All of this, in my opinion, indicates Mr Donovan has a need for further sexual offender treatment and drug and alcohol treatment and I believe that such treatment would be preferably given prior to release from prison.  Mr Donovan’s attitude to treatment may be questionable and therefore the gains may also be questionable, but I believe his present level of control over both his sexual impulses an his drug abuse is insufficient to be safely managed in the community.  Overall I am unable to now recommend Mr Donovan’s release into the community on a supervision order as I would see the risks to be too high.”

[10]Exhibit 1, p 14.

  1. Dr Beech, in his report dated 30 March 2011, opined that the respondent had deteriorated within a very short time of release despite a high level of supervision and structure and that had he not been returned to custody he would have come quickly to a state where he would have been at a very high risk of re-offending.[11]

    [11]Exhibit 2, p 12.

  1. Doctors Grant and Beech did not waiver in their opinions in cross-examination.  They both maintained there was a need for the respondent to undergo further programmes and treatment in custody before any release into the community.  I found their evidence highly persuasive.  I accept that evidence.

Conclusion

  1. Whilst the respondent contends only a short period had elapsed between his release on the supervision order and his return to custody, and that appropriate support and treatment in respect of his drug and alcohol dependence and sexual fantasies whilst under an ongoing supervision order would provide adequate protection to the community, I am not satisfied the conditions imposed under a supervision order would provide adequate protection to the community having regard to his behaviour upon release under the supervision order. 

  1. Whilst it is correct that the contraventions did not involve any re-offending on the part of the respondent, and that the existing supervision order effectively contains a 24 hour curfew with a requirement that any leave be escorted leave, the matters referred to by Doctors Grant and Beech, when viewed against the respondent’s past history, render the risk of re-offending too great.  The fact that the additional programmes proposed by Doctors Grant and Beech could be undertaken within the community, does not negate the risk to the community whilst those programmes are being completed. 

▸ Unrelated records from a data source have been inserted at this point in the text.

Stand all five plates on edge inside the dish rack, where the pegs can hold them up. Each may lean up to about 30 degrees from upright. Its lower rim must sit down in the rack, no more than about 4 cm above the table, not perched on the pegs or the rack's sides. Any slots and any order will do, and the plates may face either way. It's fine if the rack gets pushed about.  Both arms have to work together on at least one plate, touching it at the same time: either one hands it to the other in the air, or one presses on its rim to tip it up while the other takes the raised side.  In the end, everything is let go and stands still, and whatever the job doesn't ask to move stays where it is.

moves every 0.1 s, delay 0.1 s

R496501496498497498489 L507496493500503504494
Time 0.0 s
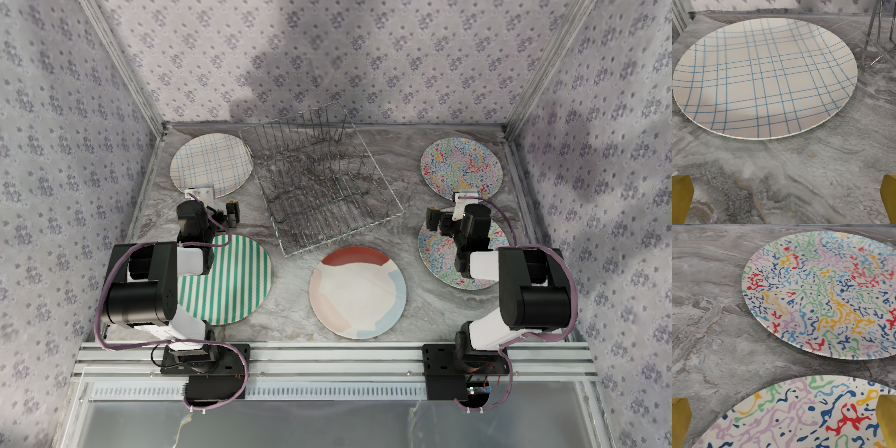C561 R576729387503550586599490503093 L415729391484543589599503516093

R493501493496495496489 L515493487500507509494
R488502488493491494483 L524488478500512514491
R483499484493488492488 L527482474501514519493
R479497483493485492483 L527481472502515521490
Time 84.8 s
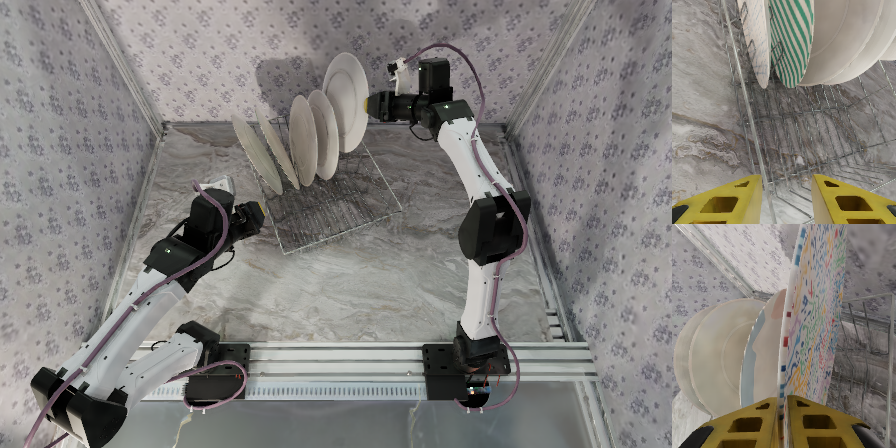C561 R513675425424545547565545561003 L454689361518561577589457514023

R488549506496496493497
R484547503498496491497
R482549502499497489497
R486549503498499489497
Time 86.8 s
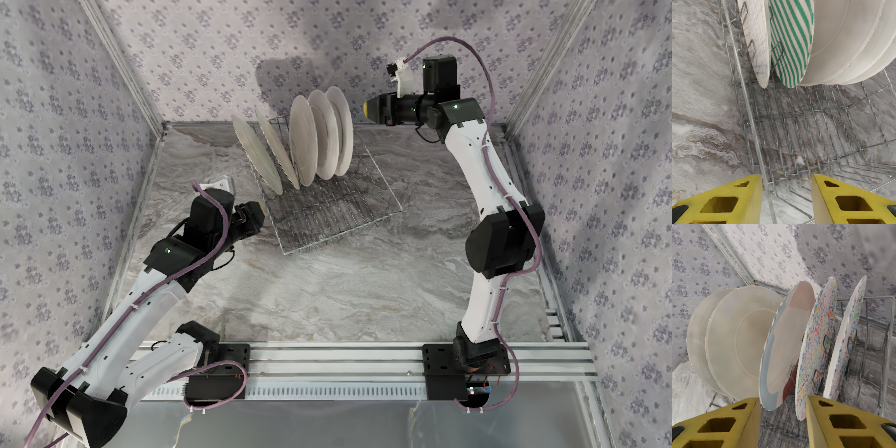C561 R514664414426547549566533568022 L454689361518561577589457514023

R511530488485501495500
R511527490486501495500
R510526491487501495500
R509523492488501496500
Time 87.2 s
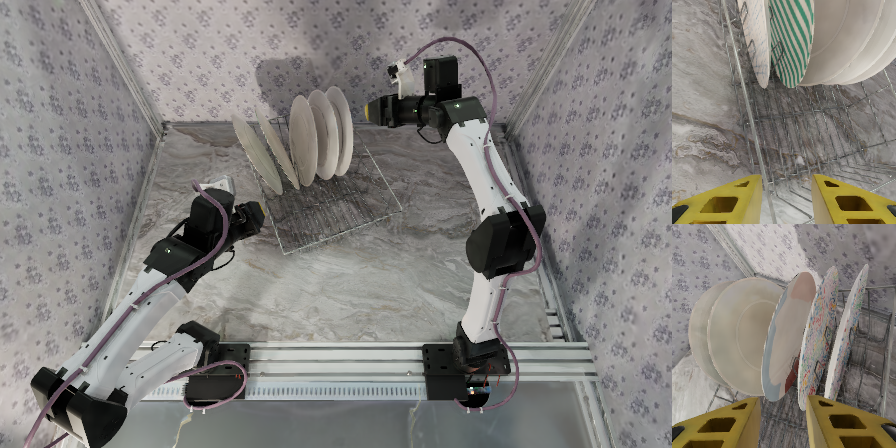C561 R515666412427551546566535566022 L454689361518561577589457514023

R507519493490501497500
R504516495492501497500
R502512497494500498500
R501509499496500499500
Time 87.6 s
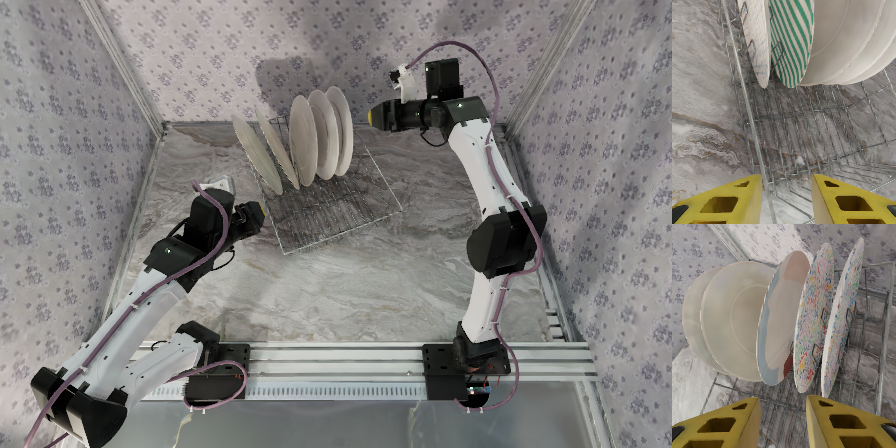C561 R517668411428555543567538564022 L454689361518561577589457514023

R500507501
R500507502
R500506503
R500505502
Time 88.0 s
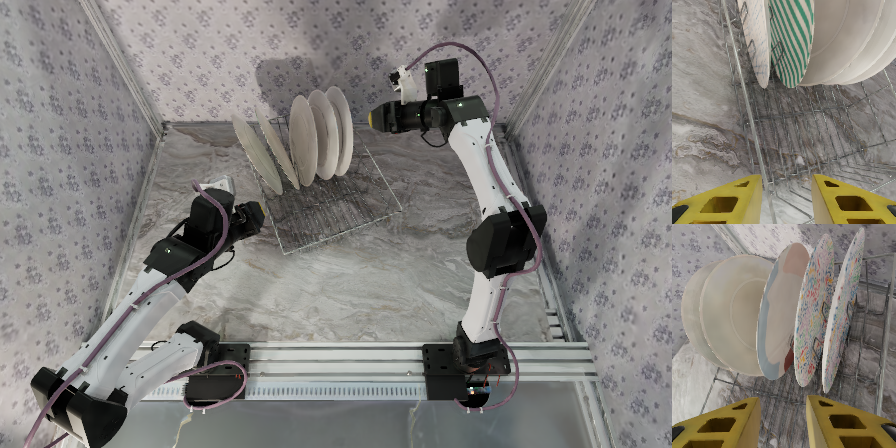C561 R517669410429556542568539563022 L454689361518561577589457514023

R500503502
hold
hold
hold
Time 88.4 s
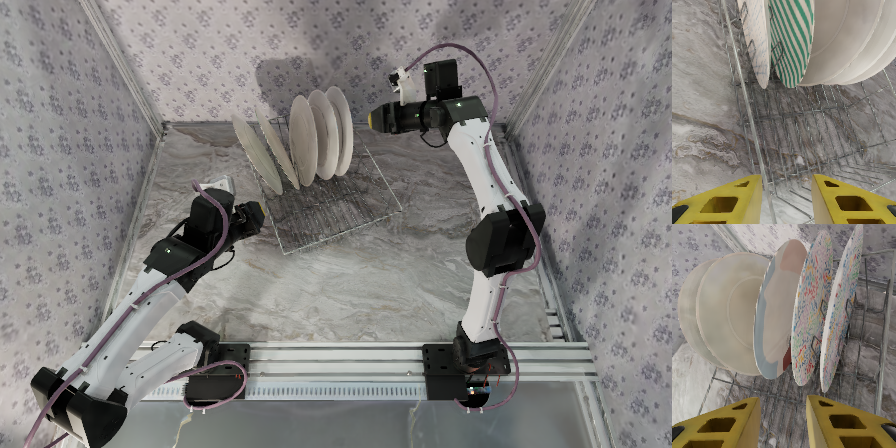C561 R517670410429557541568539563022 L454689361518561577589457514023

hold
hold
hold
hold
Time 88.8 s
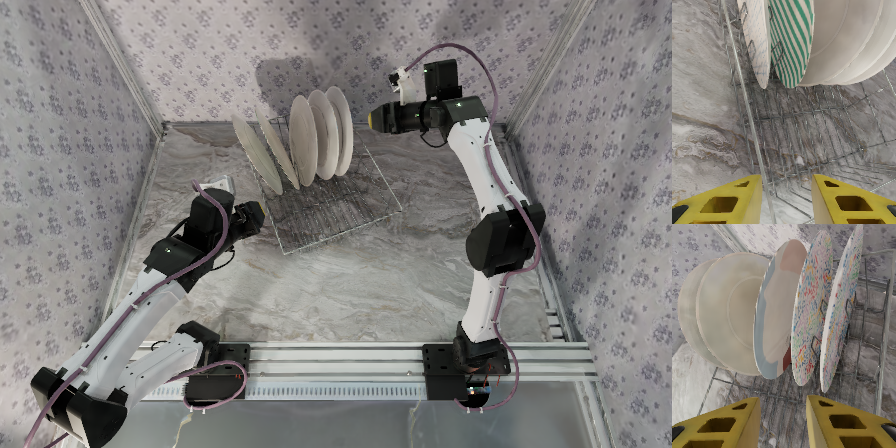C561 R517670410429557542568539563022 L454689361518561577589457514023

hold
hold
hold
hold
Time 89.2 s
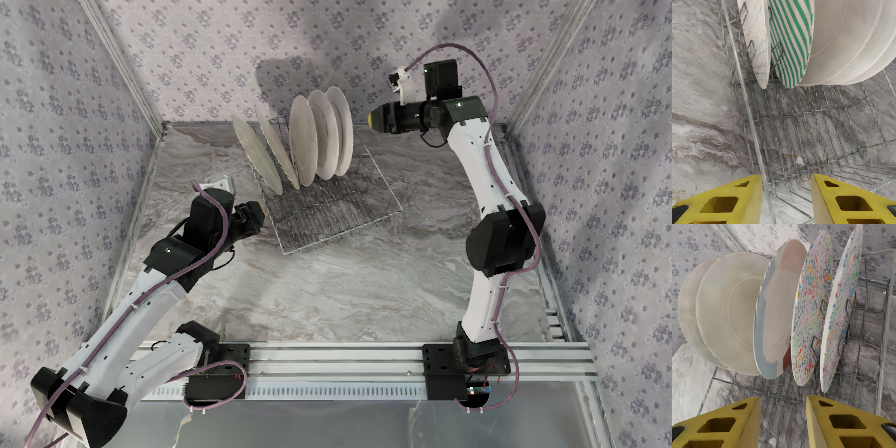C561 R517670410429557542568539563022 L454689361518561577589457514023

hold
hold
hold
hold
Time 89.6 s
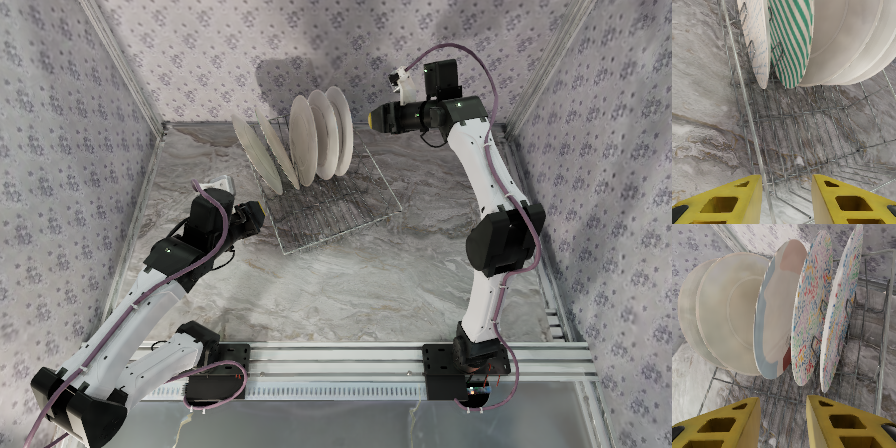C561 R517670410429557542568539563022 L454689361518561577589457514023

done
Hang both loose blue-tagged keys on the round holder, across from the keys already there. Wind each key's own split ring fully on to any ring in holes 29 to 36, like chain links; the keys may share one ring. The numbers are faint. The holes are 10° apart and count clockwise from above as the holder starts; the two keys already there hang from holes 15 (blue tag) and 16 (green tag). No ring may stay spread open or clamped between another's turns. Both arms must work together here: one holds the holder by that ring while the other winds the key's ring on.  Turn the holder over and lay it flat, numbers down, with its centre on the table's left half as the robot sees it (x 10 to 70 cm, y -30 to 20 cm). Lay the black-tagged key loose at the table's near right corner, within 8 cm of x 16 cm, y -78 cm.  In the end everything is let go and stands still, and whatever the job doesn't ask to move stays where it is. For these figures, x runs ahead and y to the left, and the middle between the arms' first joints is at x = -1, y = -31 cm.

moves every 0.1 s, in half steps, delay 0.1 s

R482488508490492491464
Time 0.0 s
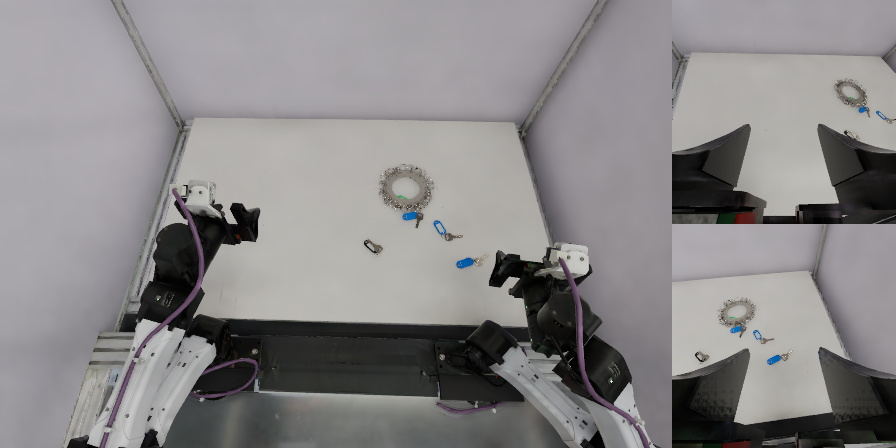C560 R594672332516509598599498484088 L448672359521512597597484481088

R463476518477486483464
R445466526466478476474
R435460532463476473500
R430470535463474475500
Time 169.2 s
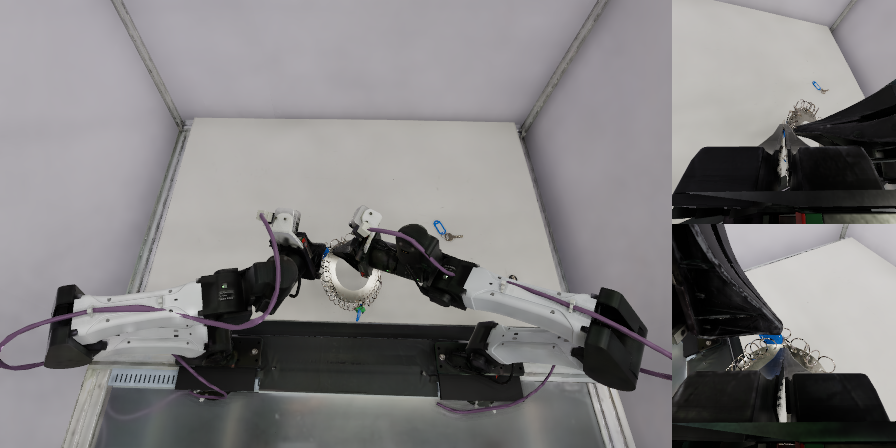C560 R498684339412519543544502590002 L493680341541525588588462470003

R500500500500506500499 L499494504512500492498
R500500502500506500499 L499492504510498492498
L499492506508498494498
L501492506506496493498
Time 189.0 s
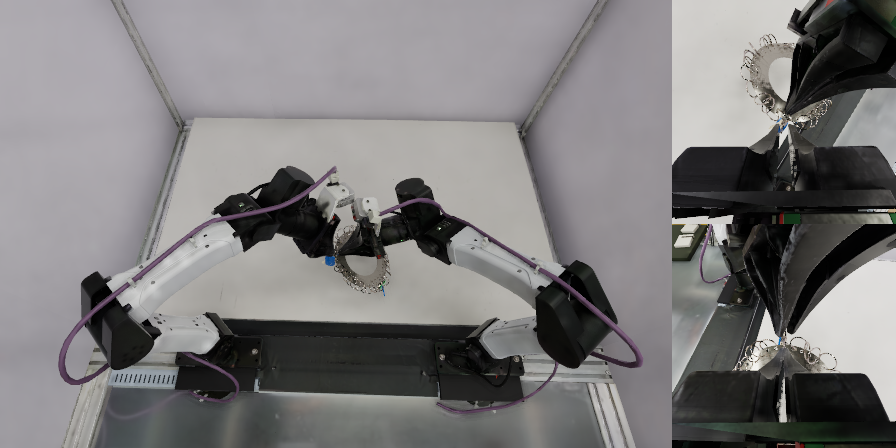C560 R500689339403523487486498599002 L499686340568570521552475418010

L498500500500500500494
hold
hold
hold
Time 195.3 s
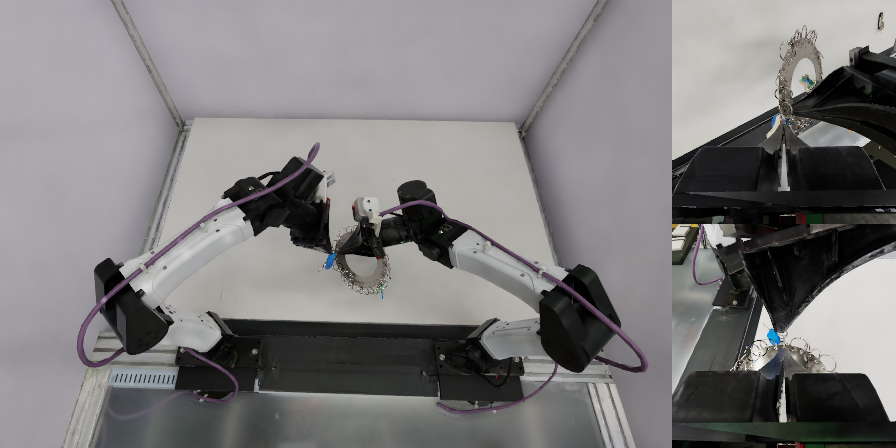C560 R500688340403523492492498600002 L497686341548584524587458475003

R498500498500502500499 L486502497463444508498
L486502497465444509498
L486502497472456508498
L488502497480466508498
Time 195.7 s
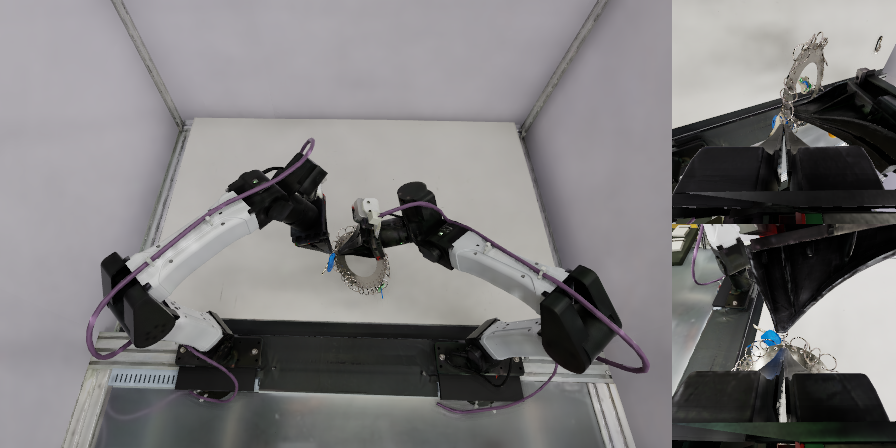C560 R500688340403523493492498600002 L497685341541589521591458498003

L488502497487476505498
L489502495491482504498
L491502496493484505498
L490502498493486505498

  1. I am satisfied the respondent presents a high risk of re-offending, both generally and sexually if released on a supervision order.  I am also satisfied the respondent has contravened the supervision order.  The respondent has not satisfied me on the balance of probabilities that the adequate protection of the community can, despite that contravention, be ensured by the existing order or an amended order being made by the Court.

  1. I order:

1.          The supervision order made on 3 August 2010 be revoked;

2.          The respondent be detained in custody for an indefinite term for control, care or treatment.